Une exploitation agricole gauloise et antique à Esvres, Indre-et-Loire

Chronique de site
Dernière modification
18 mai 2016

Le décapage a eu lieu sur une superficie de 9 100 m². La fouille a révélé une concentration importante de vestiges sur la surface décapée. Ils matérialisent un établissement agricole qui évolue du IIe siècle av. J.-C. au IIIe siècle ap. J.-C. Quatre périodes chronologiques ont pu être individualisées.

La ferme de l'âge du Fer

Le début de l'occupation intervient au IIe s. av. J.-C. Elle s'intensifie au Ier s. av. J.-C. jusqu'à l'époque augustéenne. Le réseau fossoyé de La Tène est manifestement l'élément « fondateur » du site. Il matérialise, avec 7 bâtiments sur poteaux, une exploitation agricole. L'enclos délimite un espace d'environ 4 000 m². Les dépendances agricoles pourraient être situées à l'intérieur de l'enclos, et le secteur résidentiel légèrement à l'écart. L'absence de creusement laténien à l'intérieur de l'enclos et en dehors des trois édifices suggère un espace voué à l'agriculture ou à l'activité pastorale.

L'évolution au Ier siècle

Bien que l'occupation des lieux soit continue, le site évolue au Ier siècle sans tenir compte des installations précoces. Les bâtiments sur poteaux sont détruits et l'enclos est en grande partie abandonné. L'hypothèse d'un établissement agropastoral est retenue en priorité, en accord avec l'étude palynologique qui atteste un milieu très anthropisé et la présence d'activités de céréaliculture.
Trois ensembles de vestiges sont individualisés : deux bâtiment matérialisés par des solins ou radiers de fondation et un bassin maçonné. Si la présence d'une structure en eau est logique dans ce type de contexte, il faut cependant souligner l'originalité d'un bassin soigneusement maçonné qui serait dévolu à des fins uniquement agropastorales.
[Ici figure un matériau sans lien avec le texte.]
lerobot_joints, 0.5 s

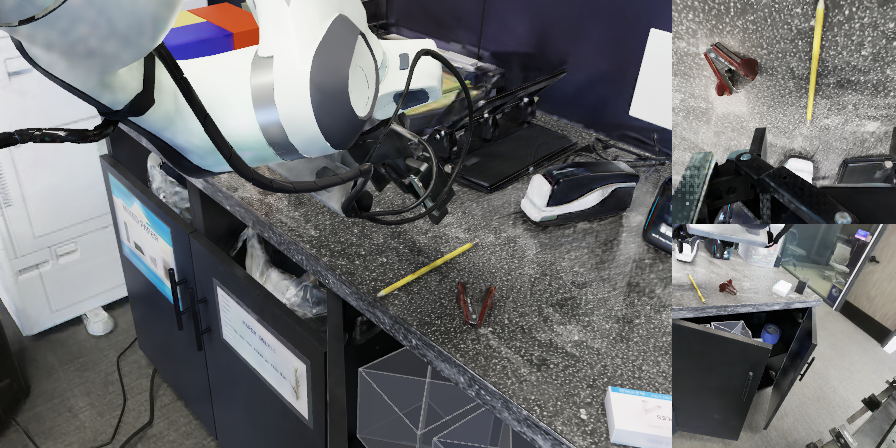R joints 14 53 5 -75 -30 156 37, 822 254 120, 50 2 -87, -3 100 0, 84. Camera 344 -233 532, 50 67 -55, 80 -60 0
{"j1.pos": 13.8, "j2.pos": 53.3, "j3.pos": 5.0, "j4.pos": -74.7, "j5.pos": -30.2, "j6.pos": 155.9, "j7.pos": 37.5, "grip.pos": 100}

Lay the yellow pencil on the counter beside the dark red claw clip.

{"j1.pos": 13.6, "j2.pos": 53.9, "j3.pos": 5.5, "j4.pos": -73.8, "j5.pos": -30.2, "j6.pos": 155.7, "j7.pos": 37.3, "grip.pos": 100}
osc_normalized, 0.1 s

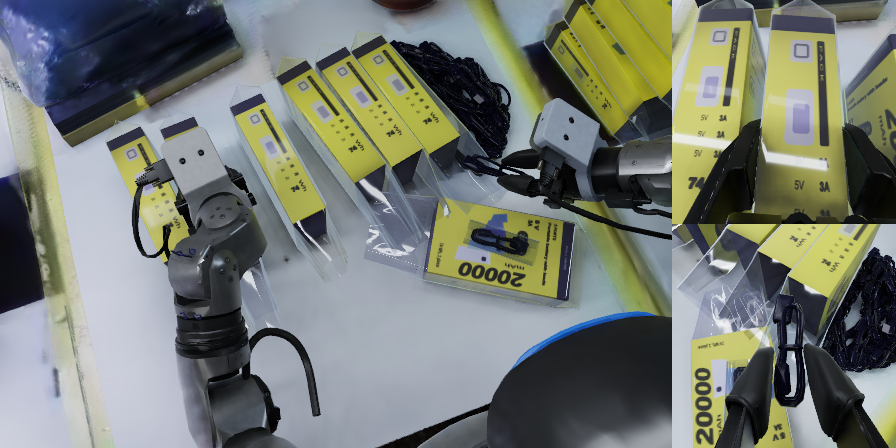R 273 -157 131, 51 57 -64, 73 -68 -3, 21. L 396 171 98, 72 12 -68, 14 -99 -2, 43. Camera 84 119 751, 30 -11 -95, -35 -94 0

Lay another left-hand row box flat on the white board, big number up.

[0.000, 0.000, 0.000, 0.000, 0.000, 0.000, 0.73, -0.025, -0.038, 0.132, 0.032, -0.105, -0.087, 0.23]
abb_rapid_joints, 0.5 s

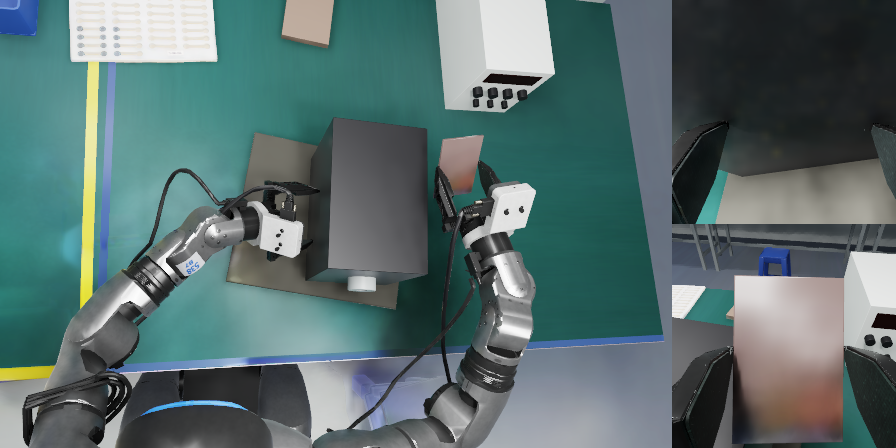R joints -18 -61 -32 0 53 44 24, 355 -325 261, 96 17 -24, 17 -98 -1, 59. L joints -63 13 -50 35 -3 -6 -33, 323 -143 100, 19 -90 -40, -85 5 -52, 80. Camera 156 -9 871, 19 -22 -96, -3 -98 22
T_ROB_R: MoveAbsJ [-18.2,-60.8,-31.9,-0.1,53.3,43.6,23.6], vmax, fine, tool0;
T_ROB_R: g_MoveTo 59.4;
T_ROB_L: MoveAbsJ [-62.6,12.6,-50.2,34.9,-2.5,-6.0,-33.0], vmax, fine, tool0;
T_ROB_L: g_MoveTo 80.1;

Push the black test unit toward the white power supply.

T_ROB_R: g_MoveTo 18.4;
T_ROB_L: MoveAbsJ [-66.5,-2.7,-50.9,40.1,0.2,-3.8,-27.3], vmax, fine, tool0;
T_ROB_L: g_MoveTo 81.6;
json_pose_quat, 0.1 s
La villa des IIe et IIIe siècles

Aux IIe et IIIe siècles, la configuration du bâti est profondément restructurée : trois enclos et quatre bâtiments maçonnés sont répartis autour d'un espace triangulaire. L'étude planimétrique de cette villa atypique permet d'individualiser une pars urbana, à l'est du mur d'enclos muni d'un porche d'entrée, et une pars rustica, à l'ouest de cette limite qui regroupe un enclos maçonné et un bâtiment avec son arrière-cour attenante. La présence d'un édifice cultuel a été initialement envisagée pour ce bâtiment (fanum ?). Les éléments de comparaison les plus probants suggèrent davantage la présence d'une grange ou d'une tour grenier avec porche de manutention.

L'abandon du lieu au IIIe siècle

La villa reste en activité jusqu'à la fin du IIIe siècle. Puis, le potentiel économique de l'établissement décline. Cette période coïncide avec la crise politique et économique de l'Empire romain dont l'impact sur les établissements ruraux a été général en Gaule.
L'absence de vestiges médiévaux suggère que la récupération des maçonneries a eu lieu dès le Bas-Empire.
Les lieux sont réinvestis, au plus tard au XVIe siècle, lors de l'aménagement de la ferme Les Goupillères. Cette occupation récente et son parcellaire associé modifient profondément le paysage de la zone d'étude. Il est vraisemblable que les récupérations de matériaux réalisées à cette époque finissent d'araser les vestiges de l'occupation antique, peut-être encore visibles à l'état de ruine.